In the mold shown in FIG. 12, the surface 25a of the bottom mold 25 that contacts the horizontal bottom surface 20c of the finishing mold 20 is
The carbon plate 26 is formed by a half-ring-shaped carbon plate 26 as shown in FIG.
is fixed to.

Conventionally, the entire bottom mold 25 was made of cast iron. As a result, the sliding properties between the finishing mold 20 and the bottom mold 25 are poor, and when the finishing mold 20 is opened, the impact caused by the stick-slip phenomenon may cause the outside of the shoulder 24b of the glass bottle 24 (particularly the shoulder 24 to be stretched). In the case of bottles, because the draft angle was small, cracks were likely to occur.

By installing the carbon plate 26 with excellent lubricity, the above-mentioned trouble can be prevented.

According to the present invention, the surface of the prototype mold that comes into contact with the horizontal upper surface of the mouth mold is formed of a carbon plate with excellent lubricity and heat resistance, so there is no stick-slip when opening the rough mold. Since the balisong can be opened smoothly, it can be used continuously for a long period of time without oiling, without causing any cracks in the neck of the balisong.

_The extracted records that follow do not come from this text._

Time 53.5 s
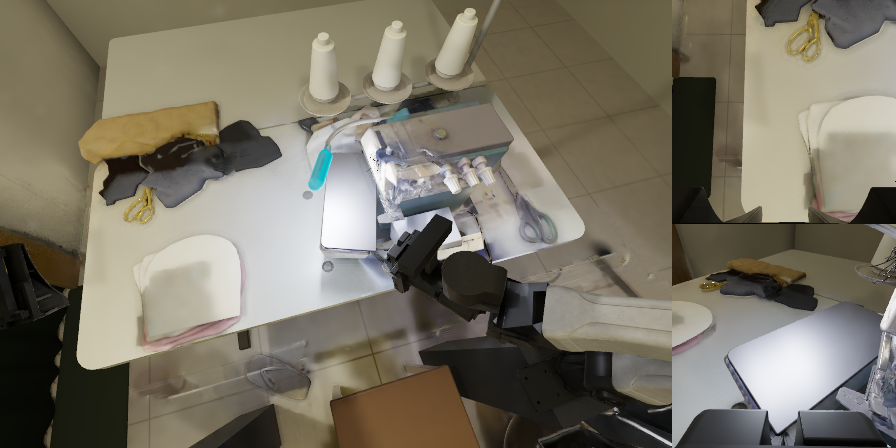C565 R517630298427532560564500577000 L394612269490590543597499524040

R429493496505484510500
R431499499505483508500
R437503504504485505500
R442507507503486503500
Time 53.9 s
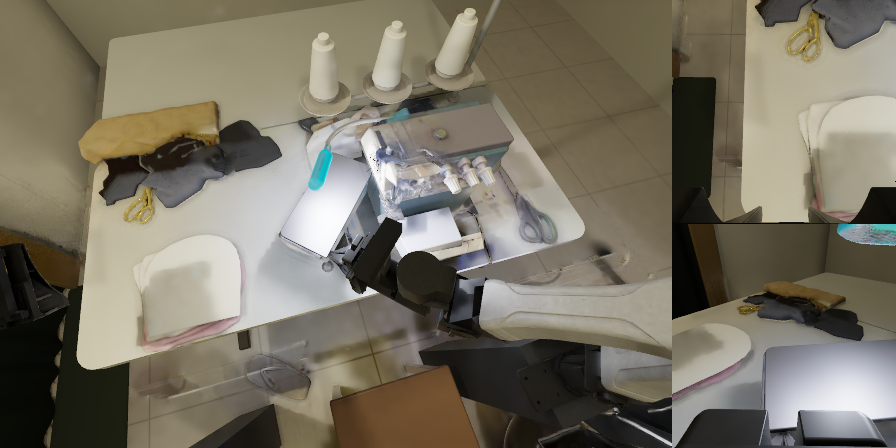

[Brief explanation of the drawing]

1 and 2 are longitudinal sectional views of an example of a parison mold using a conventional rough mold, in which FIG. 1 shows a state in which a molten glass gob is charged, and FIG. The figure shows the state after counter blow molding of the original mold is completed, Figure 3 is a perspective view of the rough mold, Figure 4 is a perspective view of the rough mold holder, and Figure 5 a shows the state of the original mold after counter blow molding is completed. Fig. 5b is a longitudinal sectional view of the main part showing the state in which the blow molding of the parison is completed, Fig. 5b is a longitudinal sectional view of the main part at a stage in the middle of opening the rough mold of Fig. 5a, and Fig. 6 is the parison molding of the present invention. An enlarged vertical cross-sectional view of the main part of one embodiment of the mold, FIG. 7 is a bottom view of the carbon plate seen from the v■1■ line in FIG. 6,
Figure 8 is a vertical cross-sectional view taken along the line Vll-■ in Figure 7, Figure 9 is a plan view of an example of a funnel, and Figure 10 is a
11 is a bottom view of the funnel in FIG. 9, FIG. 12 is a longitudinal sectional view of an example of the finishing mold, and FIG. 13 is a plan view of the carbon plate used in FIG. 12. , FIG. 14 is a longitudinal sectional view taken along the line XIV-XIV in FIG. 13,
Fig. 15 is a plan view of the carbon plate seen from line xv-xv in Fig. 12, and Fig. 16 is a plan view of the carbon plate seen from line xv-xv in Fig. 15.
FIG. 3 is a vertical cross-sectional view taken along line IV. 1... Rough type, 2... Mouth type, 2c...
... Horizontal periphery of the upper surface of the mouth mold, 2d ... Part inside the periphery of the upper surface of the mouth mold, 5 ... Molten glass gob, 8 ... Parison , 11...
・Carbon plate, 25...Glass bottle.

Claims (1)

[Claims] 1. With the rough mold in a closed state, a parison mold is formed from a molten glass gob using a parison molding die equipped with a rough mold and a mouth mold each having horizontal surfaces that contact each other. , in a method of manufacturing a glass bottle by transferring the parison supported by the mouth mold from the rough mold to a finishing mold using the rough mold, and blow-molding the parison in the finishing mold, the prototype mold is A glass bottle characterized in that the horizontal surface in contact with the core mold is formed of a carbon plate, and when the rough mold is opened, the carbon plate slides along the horizontal surface of the mouth mold. manufacturing method. 2. In a parison mold for manufacturing glass bottles, which is equipped with a rough mold and a mouth mold, the horizontal surface of the rough mold that contacts the horizontal periphery of the upper surface of the mouth mold is formed of a carbon plate. A parison mold for manufacturing a glass bottle, characterized in that a portion of the upper surface of the mouth mold inside the peripheral portion faces the metal surface of the rough mold with a slight gap.